The truck came to a stop, and after they heard Temur giving a series of standard answers, there was a knock at the back door. Morana palmed the console and it opened. An officer swung the door wide and rested his foot on the bumper.
“Carrying any cargo today, folks?”
“No, sir. We do want to hurry, though. My coworker got banged up pretty badly after a stairwell fall.”
The officer unhitched a flashlight from his belt and shone it at Mark. “You okay, sir?”
Mark nodded, keeping the majority of his face covered and down. The officer pointed his light toward the other sections of the sparse truck bed and then yelled, “Good to go,” and he closed the door and slapped it with his hand.
They heard Temur’s phone beep, then Morana’s. After she read it, she said, “Did you get that, Temur?”
“Yes, ma’am. Should be about twelve minutes and we’ll be docked.”
Morana handed her phone to Mark.

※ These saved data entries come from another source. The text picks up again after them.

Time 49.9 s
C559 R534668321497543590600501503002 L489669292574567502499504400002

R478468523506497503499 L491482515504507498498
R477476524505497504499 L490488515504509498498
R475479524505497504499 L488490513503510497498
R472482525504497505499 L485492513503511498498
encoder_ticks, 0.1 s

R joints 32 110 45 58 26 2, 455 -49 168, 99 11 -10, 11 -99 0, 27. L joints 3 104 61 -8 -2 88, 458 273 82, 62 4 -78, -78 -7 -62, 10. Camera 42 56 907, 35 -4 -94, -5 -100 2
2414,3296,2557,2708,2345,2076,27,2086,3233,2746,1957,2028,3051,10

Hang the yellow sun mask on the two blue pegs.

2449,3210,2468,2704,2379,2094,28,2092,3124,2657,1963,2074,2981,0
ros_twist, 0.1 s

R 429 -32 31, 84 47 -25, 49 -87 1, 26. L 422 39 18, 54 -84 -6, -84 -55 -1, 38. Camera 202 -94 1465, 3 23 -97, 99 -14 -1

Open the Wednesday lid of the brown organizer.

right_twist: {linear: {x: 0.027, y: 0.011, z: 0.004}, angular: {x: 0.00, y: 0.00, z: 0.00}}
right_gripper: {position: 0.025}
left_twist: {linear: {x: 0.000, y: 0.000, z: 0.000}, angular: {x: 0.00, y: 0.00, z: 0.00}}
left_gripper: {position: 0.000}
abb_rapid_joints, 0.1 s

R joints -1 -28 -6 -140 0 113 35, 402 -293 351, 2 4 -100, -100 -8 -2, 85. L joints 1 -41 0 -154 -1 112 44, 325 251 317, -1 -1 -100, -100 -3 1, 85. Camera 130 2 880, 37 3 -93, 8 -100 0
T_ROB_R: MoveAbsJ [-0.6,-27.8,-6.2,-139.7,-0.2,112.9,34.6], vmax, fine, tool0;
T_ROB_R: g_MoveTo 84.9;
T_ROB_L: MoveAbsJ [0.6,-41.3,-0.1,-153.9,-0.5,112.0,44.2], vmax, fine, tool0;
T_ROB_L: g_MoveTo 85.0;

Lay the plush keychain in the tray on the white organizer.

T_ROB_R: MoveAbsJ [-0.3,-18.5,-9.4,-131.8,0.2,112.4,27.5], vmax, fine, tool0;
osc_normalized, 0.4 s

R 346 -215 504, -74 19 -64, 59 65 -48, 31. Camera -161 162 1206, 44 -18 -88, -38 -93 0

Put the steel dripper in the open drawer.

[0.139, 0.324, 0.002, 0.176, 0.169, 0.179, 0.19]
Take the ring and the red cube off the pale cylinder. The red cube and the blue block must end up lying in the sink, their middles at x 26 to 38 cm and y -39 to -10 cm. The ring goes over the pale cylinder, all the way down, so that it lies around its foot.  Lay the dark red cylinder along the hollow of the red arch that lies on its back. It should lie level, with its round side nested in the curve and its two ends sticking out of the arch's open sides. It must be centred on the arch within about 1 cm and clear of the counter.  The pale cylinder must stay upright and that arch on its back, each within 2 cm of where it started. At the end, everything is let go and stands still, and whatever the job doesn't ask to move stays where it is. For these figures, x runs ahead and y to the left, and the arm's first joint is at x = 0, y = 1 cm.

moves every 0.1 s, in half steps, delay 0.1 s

The screen read, “All Retreat, On Site, 911.”
“It’s from Pop. All Retreat means that all Trail Bladers everywhere are to return to the Nest immediately.”
“What about my mom?” Mark mouthed.
Morana leaned to him and whispered, “I guarantee that Teddy left the airport without her if her plane hadn’t landed yet. All Retreat is serious. He’ll tell her to wait for him, but it could be quite some time before he returns.”
As they pulled into the Nest’s garage, Morana held out her hand for the TellTale. Mark pointed to her and mouthed, “You?” She nodded.
He removed the TellTale from the bag and put the computer adapter in his own pocket. The truck descended into the bunker. Mark didn’t know what to expect at the bottom, but none of the possibilities were comfortable to imagine. If one of Pop’s people had taken their shirts from the theater, Mark and Morana might be greeted with Tasers and hand trucks that would take them to available oubliettes. Or wor
se, they could be escorted directly to the Gullet. As the truck touched down, Morana squeezed her eyes shut as if in desperate prayer.
She put her hand on the exit console, but the truck’s rear door would not open. Temur came around and opened it from the outside. He waited beside the truck while Mark and Morana exited.
As they entered the foyer, they both stopped, shocked at what they saw. Morana covered her mouth and Mark’s mouth fell open.
The massive mural of Mark was gone. It had been replaced with another one, showing Pop lying on the ground in the garb of a homeless person and amidst the tables of an outdoor café. His legs and arms were stiff and his head was pulled back with his chin high. A brown-haired woman, in her thirties, wearing hospital scrubs, knelt beside Pop. Her mouth was planted over his. Some of the onlookers in the photo’s background showed expressions of amazement while others showed disgust. At the bottom of the photograph in white lettering was the phrase, “They still exist.”
Morana’s obvious surprise at seeing the new image fanned Mark’s panic. They both knew this development was apocalyptic.
Mark touched Morana’s arm, but she would not look at him. “Let’s go,” she said.
They went through the foyer to enter the Nest. Morana placed her hand on the console. It did not react. She lifted her hand and repositioned it on the console, but the cold glass remained dark and unresponsive.
“Try,” she said, pointing to the console. Mark placed his hand on it, but it was unresponsive to Mark’s touch as well. When he lifted his hand, the steamed outline of his fingers faded from the glass.
“Has it malfunctioned?” Mark said.
“That would be a first,” Morana said. “Bracks doesn’t make mistakes.”
Temur entered the foyer from the garage. As he neared them, he paused to look at the mural. “Boy, Pop knows how to find ‘em!” He palmed the console, it flashed and the door clicked open. There was nowhere for them to run or hide. Proceeding with their plan was the only option.